🤖 AI Summary
To address catastrophic forgetting in large language models (LLMs) during continual learning—where performance on previously learned tasks sharply degrades—this paper proposes the Orthogonal Adapter with budget-adaptive orthogonal subspaces (OA-Adapter), an end-to-end unified optimization framework. OA-Adapter jointly integrates dynamic bottleneck dimension adaptation and orthogonal subspace learning within a single training stage, departing from conventional multi-stage, decoupled paradigms. It enables layer- and task-granular dynamic allocation of parameter budgets and introduces a task-aware orthogonal constraint to explicitly mitigate inter-task interference. Evaluated on standard continual learning benchmarks, OA-Adapter achieves state-of-the-art accuracy while reducing parameter count by 58.5% compared to prior methods, substantially advancing the Pareto frontier of accuracy versus parameter efficiency.
📝 Abstract
Large language models (LLMs) often suffer from catastrophic forgetting in continual learning (CL) scenarios, where performance on previously learned tasks degrades severely while training on sequentially arriving tasks.
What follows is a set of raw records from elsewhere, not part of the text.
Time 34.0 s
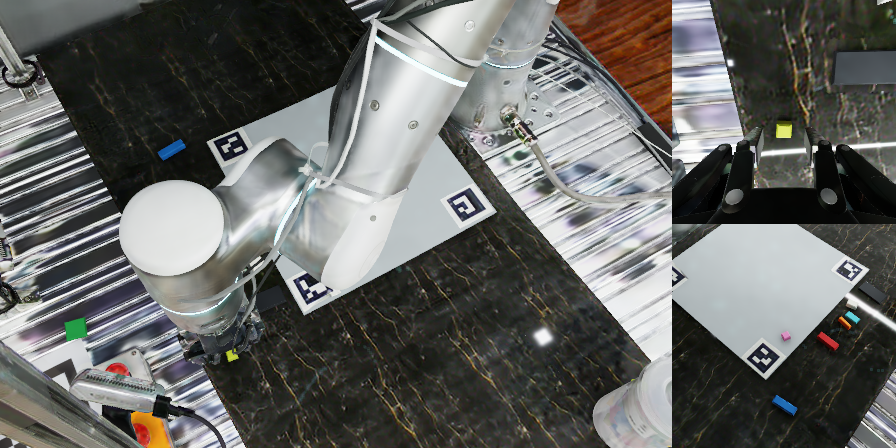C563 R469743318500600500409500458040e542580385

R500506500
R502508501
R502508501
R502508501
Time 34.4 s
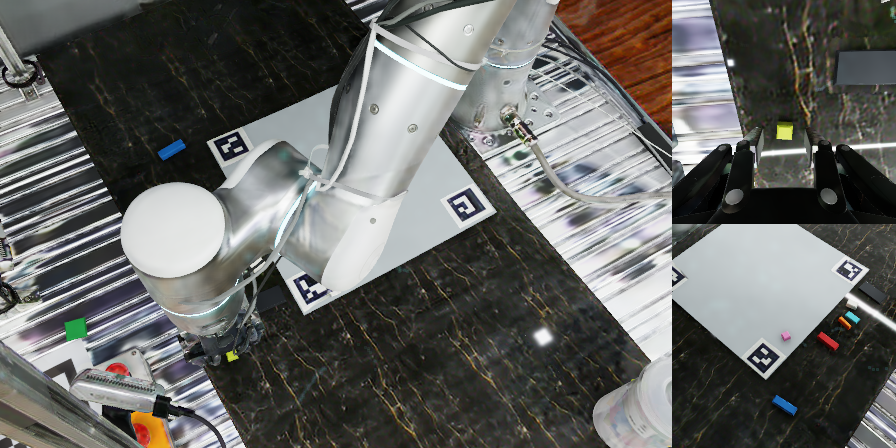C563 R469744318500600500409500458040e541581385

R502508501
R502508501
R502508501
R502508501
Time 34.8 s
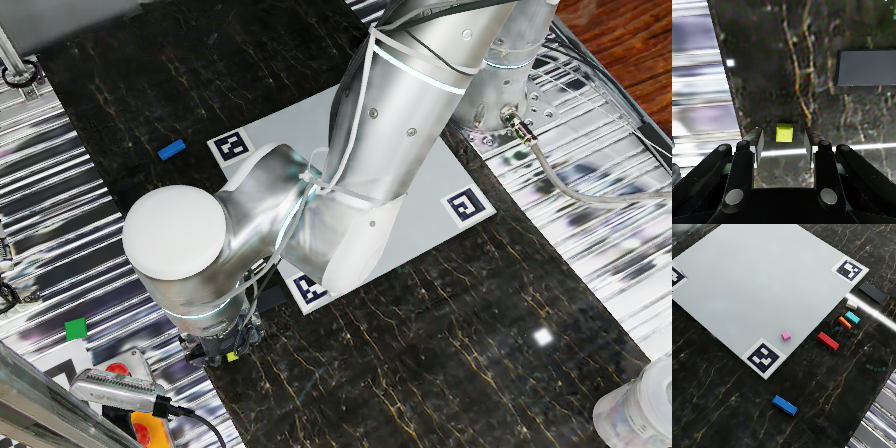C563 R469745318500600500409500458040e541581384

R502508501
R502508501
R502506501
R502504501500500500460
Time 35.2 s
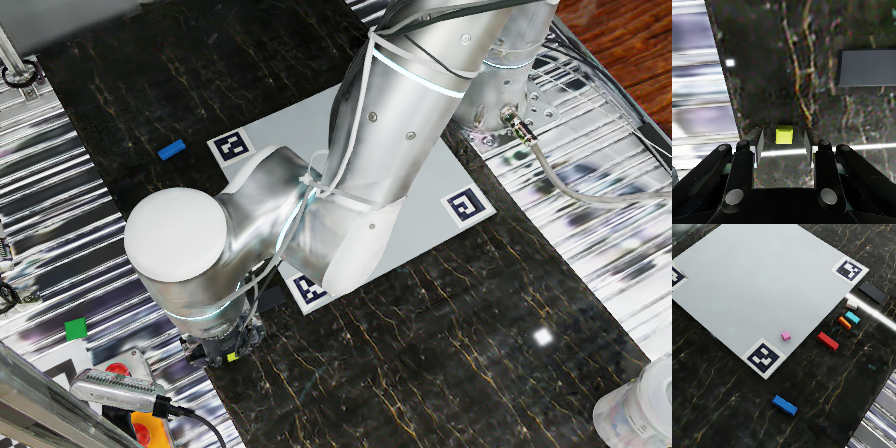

Although pioneering CL approaches using orthogonal subspaces can mitigate task interference, they typically employ fixed budget allocation, neglecting the varying complexity across tasks and layers. Besides, recent budget-adaptive tuning methods for LLMs often adopt multi-stage paradigms that decouple optimization and budget allocation. Such decoupling results in potential misalignment, which hinders those approaches' practical application in CL scenarios. To address these limitations, we propose OA-Adapter, a novel parameter-efficient approach for continual learning in LLMs that unifies dynamic budget adaptation with orthogonal subspace learning in a single end-to-end training stage. Specifically, OA-Adapter introduces a dynamic bottleneck dimension adaptation mechanism that simultaneously allocates an efficient parameter budget and optimizes task objectives without misalignment. To effectively preserve previously acquired knowledge while coordinating with the dynamic budget allocation, orthogonal constraints are applied specifically between the parameter subspace of the current task and the dynamically allocated parameter subspaces of historical tasks. Experimental results on continual learning benchmarks demonstrate that OA-Adapter outperforms state-of-the-art methods in both accuracy and parameter efficiency, achieving higher average accuracy while using 58.5% fewer parameters on the standard CL benchmark.